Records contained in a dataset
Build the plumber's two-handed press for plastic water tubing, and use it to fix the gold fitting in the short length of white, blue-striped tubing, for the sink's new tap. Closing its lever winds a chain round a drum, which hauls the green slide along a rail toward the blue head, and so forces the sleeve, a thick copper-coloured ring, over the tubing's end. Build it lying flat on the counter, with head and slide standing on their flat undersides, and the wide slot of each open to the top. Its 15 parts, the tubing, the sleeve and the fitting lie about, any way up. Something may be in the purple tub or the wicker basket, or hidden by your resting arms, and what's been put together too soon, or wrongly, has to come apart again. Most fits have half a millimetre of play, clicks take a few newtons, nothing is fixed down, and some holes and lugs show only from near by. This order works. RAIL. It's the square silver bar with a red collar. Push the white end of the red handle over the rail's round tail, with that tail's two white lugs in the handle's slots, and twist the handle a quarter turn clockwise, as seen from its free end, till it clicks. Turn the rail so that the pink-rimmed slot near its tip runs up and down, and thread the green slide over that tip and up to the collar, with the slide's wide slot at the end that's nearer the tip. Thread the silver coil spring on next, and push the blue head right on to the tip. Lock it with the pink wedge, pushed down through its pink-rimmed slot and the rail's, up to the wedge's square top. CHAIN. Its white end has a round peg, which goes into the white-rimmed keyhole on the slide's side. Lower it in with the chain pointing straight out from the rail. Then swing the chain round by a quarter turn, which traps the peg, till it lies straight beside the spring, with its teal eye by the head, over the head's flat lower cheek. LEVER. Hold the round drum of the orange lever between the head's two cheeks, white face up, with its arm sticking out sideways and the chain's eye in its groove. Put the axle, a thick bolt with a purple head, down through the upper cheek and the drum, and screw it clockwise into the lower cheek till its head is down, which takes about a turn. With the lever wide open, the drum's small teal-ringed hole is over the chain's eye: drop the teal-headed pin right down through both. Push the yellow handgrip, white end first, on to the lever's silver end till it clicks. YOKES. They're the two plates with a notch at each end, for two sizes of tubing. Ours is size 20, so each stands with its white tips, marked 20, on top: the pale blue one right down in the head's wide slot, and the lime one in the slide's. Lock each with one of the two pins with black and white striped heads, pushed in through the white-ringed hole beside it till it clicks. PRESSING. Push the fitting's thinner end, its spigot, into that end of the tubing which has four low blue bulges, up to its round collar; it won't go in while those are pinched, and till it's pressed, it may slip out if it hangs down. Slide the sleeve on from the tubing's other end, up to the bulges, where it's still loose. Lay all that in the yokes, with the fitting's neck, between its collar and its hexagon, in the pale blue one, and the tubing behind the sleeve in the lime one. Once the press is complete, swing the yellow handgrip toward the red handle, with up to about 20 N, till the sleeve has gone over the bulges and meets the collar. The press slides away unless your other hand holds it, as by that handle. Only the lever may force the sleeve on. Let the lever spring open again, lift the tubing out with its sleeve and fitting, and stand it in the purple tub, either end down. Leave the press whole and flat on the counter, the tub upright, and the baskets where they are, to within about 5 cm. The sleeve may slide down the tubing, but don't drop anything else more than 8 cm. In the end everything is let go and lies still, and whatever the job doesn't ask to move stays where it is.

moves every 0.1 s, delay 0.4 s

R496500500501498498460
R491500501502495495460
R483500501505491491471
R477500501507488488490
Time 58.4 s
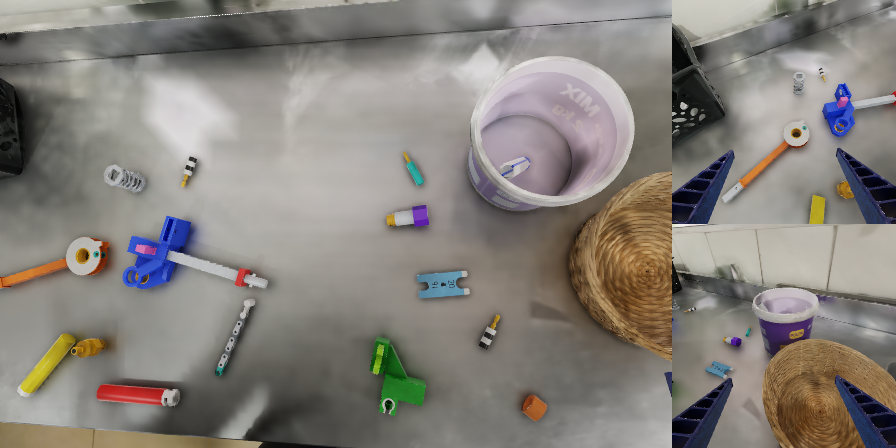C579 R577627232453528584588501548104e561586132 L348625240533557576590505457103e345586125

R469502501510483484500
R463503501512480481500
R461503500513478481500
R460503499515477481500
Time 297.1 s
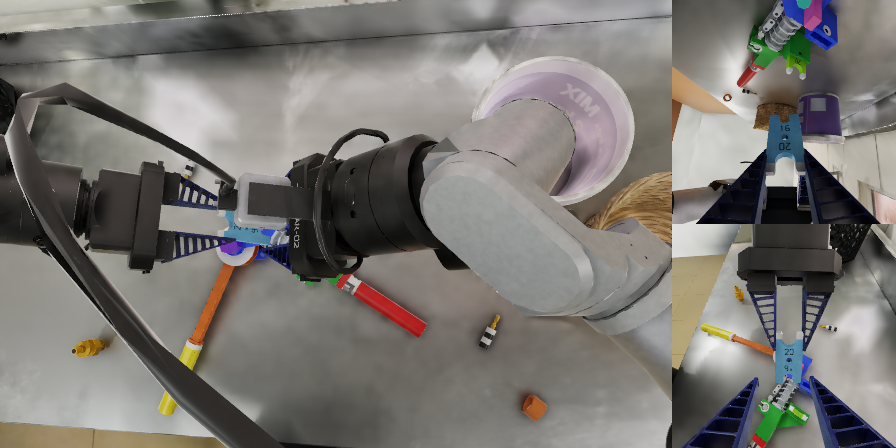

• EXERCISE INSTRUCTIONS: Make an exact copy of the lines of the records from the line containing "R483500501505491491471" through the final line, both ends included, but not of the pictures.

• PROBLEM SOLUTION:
R483500501505491491471
R477500501507488488490
Time 58.4 s
C579 R577627232453528584588501548104e561586132 L348625240533557576590505457103e345586125

R469502501510483484500
R463503501512480481500
R461503500513478481500
R460503499515477481500
Time 297.1 s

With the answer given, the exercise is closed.